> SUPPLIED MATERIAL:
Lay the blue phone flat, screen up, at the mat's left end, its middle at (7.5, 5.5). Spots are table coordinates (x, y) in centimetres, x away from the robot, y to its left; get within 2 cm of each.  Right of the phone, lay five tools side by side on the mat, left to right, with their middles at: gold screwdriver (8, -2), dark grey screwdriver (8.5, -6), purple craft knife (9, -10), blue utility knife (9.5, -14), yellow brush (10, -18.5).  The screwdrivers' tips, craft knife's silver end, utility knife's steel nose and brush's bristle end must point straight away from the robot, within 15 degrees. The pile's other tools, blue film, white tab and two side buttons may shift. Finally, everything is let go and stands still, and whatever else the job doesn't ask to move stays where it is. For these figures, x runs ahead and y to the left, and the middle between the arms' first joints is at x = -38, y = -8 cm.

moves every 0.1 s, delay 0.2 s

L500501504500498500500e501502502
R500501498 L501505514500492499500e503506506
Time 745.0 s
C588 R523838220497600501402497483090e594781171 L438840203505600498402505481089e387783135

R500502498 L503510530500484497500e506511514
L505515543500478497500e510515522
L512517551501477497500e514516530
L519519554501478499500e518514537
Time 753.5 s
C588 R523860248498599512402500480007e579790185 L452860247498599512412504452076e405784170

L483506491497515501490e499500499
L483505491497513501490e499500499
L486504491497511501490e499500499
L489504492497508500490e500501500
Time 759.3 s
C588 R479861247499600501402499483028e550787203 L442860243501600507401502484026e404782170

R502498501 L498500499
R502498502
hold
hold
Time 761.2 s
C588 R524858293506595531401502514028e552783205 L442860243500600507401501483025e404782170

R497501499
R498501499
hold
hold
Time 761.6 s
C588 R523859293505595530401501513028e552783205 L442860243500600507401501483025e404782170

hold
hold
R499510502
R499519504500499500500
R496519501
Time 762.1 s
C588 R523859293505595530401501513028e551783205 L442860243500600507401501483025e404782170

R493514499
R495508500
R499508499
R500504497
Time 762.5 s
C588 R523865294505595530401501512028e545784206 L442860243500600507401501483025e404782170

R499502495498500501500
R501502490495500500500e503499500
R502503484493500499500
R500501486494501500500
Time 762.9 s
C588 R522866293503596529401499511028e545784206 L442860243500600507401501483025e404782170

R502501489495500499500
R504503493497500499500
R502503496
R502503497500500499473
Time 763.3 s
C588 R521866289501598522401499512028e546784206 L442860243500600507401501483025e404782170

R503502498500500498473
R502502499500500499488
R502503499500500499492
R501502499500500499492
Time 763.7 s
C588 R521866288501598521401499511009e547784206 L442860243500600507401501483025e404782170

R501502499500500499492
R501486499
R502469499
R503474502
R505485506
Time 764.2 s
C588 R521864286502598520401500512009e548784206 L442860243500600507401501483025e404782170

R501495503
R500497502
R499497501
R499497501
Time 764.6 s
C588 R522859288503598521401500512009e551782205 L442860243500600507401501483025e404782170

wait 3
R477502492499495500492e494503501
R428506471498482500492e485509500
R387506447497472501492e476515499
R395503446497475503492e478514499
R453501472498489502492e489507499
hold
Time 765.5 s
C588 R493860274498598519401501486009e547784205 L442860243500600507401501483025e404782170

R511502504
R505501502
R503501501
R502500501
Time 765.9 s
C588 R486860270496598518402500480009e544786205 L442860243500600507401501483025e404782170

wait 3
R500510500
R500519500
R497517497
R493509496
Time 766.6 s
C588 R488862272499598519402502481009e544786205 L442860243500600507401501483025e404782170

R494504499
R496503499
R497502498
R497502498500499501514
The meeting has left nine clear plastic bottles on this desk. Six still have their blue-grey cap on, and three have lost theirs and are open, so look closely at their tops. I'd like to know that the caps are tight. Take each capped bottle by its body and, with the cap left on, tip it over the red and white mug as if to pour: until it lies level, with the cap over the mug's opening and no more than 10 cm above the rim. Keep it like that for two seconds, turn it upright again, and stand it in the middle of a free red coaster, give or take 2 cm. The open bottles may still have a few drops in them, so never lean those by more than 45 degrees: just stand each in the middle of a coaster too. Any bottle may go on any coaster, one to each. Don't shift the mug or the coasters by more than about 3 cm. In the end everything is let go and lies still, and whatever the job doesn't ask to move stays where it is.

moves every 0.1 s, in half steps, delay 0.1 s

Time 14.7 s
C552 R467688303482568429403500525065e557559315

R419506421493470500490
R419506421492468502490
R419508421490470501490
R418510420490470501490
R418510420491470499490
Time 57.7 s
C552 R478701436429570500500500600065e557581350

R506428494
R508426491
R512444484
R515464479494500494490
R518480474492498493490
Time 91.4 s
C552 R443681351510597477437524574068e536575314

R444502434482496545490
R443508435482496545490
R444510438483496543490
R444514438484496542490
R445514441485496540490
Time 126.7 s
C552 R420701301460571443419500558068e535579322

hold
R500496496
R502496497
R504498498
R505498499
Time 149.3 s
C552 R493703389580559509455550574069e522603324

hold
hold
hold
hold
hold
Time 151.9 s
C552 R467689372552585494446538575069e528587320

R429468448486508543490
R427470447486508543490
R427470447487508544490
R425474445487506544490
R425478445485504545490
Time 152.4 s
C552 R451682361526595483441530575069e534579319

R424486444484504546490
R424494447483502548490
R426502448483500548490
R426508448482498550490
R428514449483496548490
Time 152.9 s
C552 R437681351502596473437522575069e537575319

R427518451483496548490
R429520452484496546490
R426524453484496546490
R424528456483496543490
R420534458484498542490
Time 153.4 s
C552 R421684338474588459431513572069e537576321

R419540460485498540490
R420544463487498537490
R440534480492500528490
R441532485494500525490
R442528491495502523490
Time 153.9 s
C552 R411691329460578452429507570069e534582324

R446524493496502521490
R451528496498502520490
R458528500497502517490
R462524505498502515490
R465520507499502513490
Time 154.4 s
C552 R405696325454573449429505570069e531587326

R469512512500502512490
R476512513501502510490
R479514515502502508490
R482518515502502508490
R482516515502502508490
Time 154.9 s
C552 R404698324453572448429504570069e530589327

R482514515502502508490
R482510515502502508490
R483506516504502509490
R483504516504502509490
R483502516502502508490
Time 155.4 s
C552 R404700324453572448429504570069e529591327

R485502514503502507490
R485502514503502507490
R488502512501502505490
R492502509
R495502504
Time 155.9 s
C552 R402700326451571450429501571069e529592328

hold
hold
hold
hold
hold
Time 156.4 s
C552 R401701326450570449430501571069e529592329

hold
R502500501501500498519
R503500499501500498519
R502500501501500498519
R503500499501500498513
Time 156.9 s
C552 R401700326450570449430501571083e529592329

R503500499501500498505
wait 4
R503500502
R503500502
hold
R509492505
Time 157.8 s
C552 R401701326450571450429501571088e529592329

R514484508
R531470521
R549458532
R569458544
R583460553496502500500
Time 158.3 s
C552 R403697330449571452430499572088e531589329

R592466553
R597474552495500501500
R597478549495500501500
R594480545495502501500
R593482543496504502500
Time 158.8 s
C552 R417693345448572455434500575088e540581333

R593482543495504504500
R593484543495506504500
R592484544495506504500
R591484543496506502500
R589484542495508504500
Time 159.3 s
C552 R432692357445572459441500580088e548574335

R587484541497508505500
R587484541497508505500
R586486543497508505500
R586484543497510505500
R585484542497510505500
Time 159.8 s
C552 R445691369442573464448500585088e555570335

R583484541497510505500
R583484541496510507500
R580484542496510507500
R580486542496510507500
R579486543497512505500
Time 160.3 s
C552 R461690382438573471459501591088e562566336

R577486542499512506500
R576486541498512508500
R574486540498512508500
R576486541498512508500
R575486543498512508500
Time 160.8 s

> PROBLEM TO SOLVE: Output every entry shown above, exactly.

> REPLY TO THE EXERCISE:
Lay the blue phone flat, screen up, at the mat's left end, its middle at (7.5, 5.5). Spots are table coordinates (x, y) in centimetres, x away from the robot, y to its left; get within 2 cm of each.  Right of the phone, lay five tools side by side on the mat, left to right, with their middles at: gold screwdriver (8, -2), dark grey screwdriver (8.5, -6), purple craft knife (9, -10), blue utility knife (9.5, -14), yellow brush (10, -18.5).  The screwdrivers' tips, craft knife's silver end, utility knife's steel nose and brush's bristle end must point straight away from the robot, within 15 degrees. The pile's other tools, blue film, white tab and two side buttons may shift. Finally, everything is let go and stands still, and whatever else the job doesn't ask to move stays where it is. For these figures, x runs ahead and y to the left, and the middle between the arms' first joints is at x = -38, y = -8 cm.

moves every 0.1 s, delay 0.2 s

L500501504500498500500e501502502
R500501498 L501505514500492499500e503506506
Time 745.0 s
C588 R523838220497600501402497483090e594781171 L438840203505600498402505481089e387783135

R500502498 L503510530500484497500e506511514
L505515543500478497500e510515522
L512517551501477497500e514516530
L519519554501478499500e518514537
Time 753.5 s
C588 R523860248498599512402500480007e579790185 L452860247498599512412504452076e405784170

L483506491497515501490e499500499
L483505491497513501490e499500499
L486504491497511501490e499500499
L489504492497508500490e500501500
Time 759.3 s
C588 R479861247499600501402499483028e550787203 L442860243501600507401502484026e404782170

R502498501 L498500499
R502498502
hold
hold
Time 761.2 s
C588 R524858293506595531401502514028e552783205 L442860243500600507401501483025e404782170

R497501499
R498501499
hold
hold
Time 761.6 s
C588 R523859293505595530401501513028e552783205 L442860243500600507401501483025e404782170

hold
hold
R499510502
R499519504500499500500
R496519501
Time 762.1 s
C588 R523859293505595530401501513028e551783205 L442860243500600507401501483025e404782170

R493514499
R495508500
R499508499
R500504497
Time 762.5 s
C588 R523865294505595530401501512028e545784206 L442860243500600507401501483025e404782170

R499502495498500501500
R501502490495500500500e503499500
R502503484493500499500
R500501486494501500500
Time 762.9 s
C588 R522866293503596529401499511028e545784206 L442860243500600507401501483025e404782170

R502501489495500499500
R504503493497500499500
R502503496
R502503497500500499473
Time 763.3 s
C588 R521866289501598522401499512028e546784206 L442860243500600507401501483025e404782170

R503502498500500498473
R502502499500500499488
R502503499500500499492
R501502499500500499492
Time 763.7 s
C588 R521866288501598521401499511009e547784206 L442860243500600507401501483025e404782170

R501502499500500499492
R501486499
R502469499
R503474502
R505485506
Time 764.2 s
C588 R521864286502598520401500512009e548784206 L442860243500600507401501483025e404782170

R501495503
R500497502
R499497501
R499497501
Time 764.6 s
C588 R522859288503598521401500512009e551782205 L442860243500600507401501483025e404782170

wait 3
R477502492499495500492e494503501
R428506471498482500492e485509500
R387506447497472501492e476515499
R395503446497475503492e478514499
R453501472498489502492e489507499
hold
Time 765.5 s
C588 R493860274498598519401501486009e547784205 L442860243500600507401501483025e404782170

R511502504
R505501502
R503501501
R502500501
Time 765.9 s
C588 R486860270496598518402500480009e544786205 L442860243500600507401501483025e404782170

wait 3
R500510500
R500519500
R497517497
R493509496
Time 766.6 s
C588 R488862272499598519402502481009e544786205 L442860243500600507401501483025e404782170

R494504499
R496503499
R497502498
R497502498500499501514
The meeting has left nine clear plastic bottles on this desk. Six still have their blue-grey cap on, and three have lost theirs and are open, so look closely at their tops. I'd like to know that the caps are tight. Take each capped bottle by its body and, with the cap left on, tip it over the red and white mug as if to pour: until it lies level, with the cap over the mug's opening and no more than 10 cm above the rim. Keep it like that for two seconds, turn it upright again, and stand it in the middle of a free red coaster, give or take 2 cm. The open bottles may still have a few drops in them, so never lean those by more than 45 degrees: just stand each in the middle of a coaster too. Any bottle may go on any coaster, one to each. Don't shift the mug or the coasters by more than about 3 cm. In the end everything is let go and lies still, and whatever the job doesn't ask to move stays where it is.

moves every 0.1 s, in half steps, delay 0.1 s

Time 14.7 s
C552 R467688303482568429403500525065e557559315

R419506421493470500490
R419506421492468502490
R419508421490470501490
R418510420490470501490
R418510420491470499490
Time 57.7 s
C552 R478701436429570500500500600065e557581350

R506428494
R508426491
R512444484
R515464479494500494490
R518480474492498493490
Time 91.4 s
C552 R443681351510597477437524574068e536575314

R444502434482496545490
R443508435482496545490
R444510438483496543490
R444514438484496542490
R445514441485496540490
Time 126.7 s
C552 R420701301460571443419500558068e535579322

hold
R500496496
R502496497
R504498498
R505498499
Time 149.3 s
C552 R493703389580559509455550574069e522603324

hold
hold
hold
hold
hold
Time 151.9 s
C552 R467689372552585494446538575069e528587320

R429468448486508543490
R427470447486508543490
R427470447487508544490
R425474445487506544490
R425478445485504545490
Time 152.4 s
C552 R451682361526595483441530575069e534579319

R424486444484504546490
R424494447483502548490
R426502448483500548490
R426508448482498550490
R428514449483496548490
Time 152.9 s
C552 R437681351502596473437522575069e537575319

R427518451483496548490
R429520452484496546490
R426524453484496546490
R424528456483496543490
R420534458484498542490
Time 153.4 s
C552 R421684338474588459431513572069e537576321

R419540460485498540490
R420544463487498537490
R440534480492500528490
R441532485494500525490
R442528491495502523490
Time 153.9 s
C552 R411691329460578452429507570069e534582324

R446524493496502521490
R451528496498502520490
R458528500497502517490
R462524505498502515490
R465520507499502513490
Time 154.4 s
C552 R405696325454573449429505570069e531587326

R469512512500502512490
R476512513501502510490
R479514515502502508490
R482518515502502508490
R482516515502502508490
Time 154.9 s
C552 R404698324453572448429504570069e530589327

R482514515502502508490
R482510515502502508490
R483506516504502509490
R483504516504502509490
R483502516502502508490
Time 155.4 s
C552 R404700324453572448429504570069e529591327

R485502514503502507490
R485502514503502507490
R488502512501502505490
R492502509
R495502504
Time 155.9 s
C552 R402700326451571450429501571069e529592328

hold
hold
hold
hold
hold
Time 156.4 s
C552 R401701326450570449430501571069e529592329

hold
R502500501501500498519
R503500499501500498519
R502500501501500498519
R503500499501500498513
Time 156.9 s
C552 R401700326450570449430501571083e529592329

R503500499501500498505
wait 4
R503500502
R503500502
hold
R509492505
Time 157.8 s
C552 R401701326450571450429501571088e529592329

R514484508
R531470521
R549458532
R569458544
R583460553496502500500
Time 158.3 s
C552 R403697330449571452430499572088e531589329

R592466553
R597474552495500501500
R597478549495500501500
R594480545495502501500
R593482543496504502500
Time 158.8 s
C552 R417693345448572455434500575088e540581333

R593482543495504504500
R593484543495506504500
R592484544495506504500
R591484543496506502500
R589484542495508504500
Time 159.3 s
C552 R432692357445572459441500580088e548574335

R587484541497508505500
R587484541497508505500
R586486543497508505500
R586484543497510505500
R585484542497510505500
Time 159.8 s
C552 R445691369442573464448500585088e555570335

R583484541497510505500
R583484541496510507500
R580484542496510507500
R580486542496510507500
R579486543497512505500
Time 160.3 s
C552 R461690382438573471459501591088e562566336

R577486542499512506500
R576486541498512508500
R574486540498512508500
R576486541498512508500
R575486543498512508500
Time 160.8 s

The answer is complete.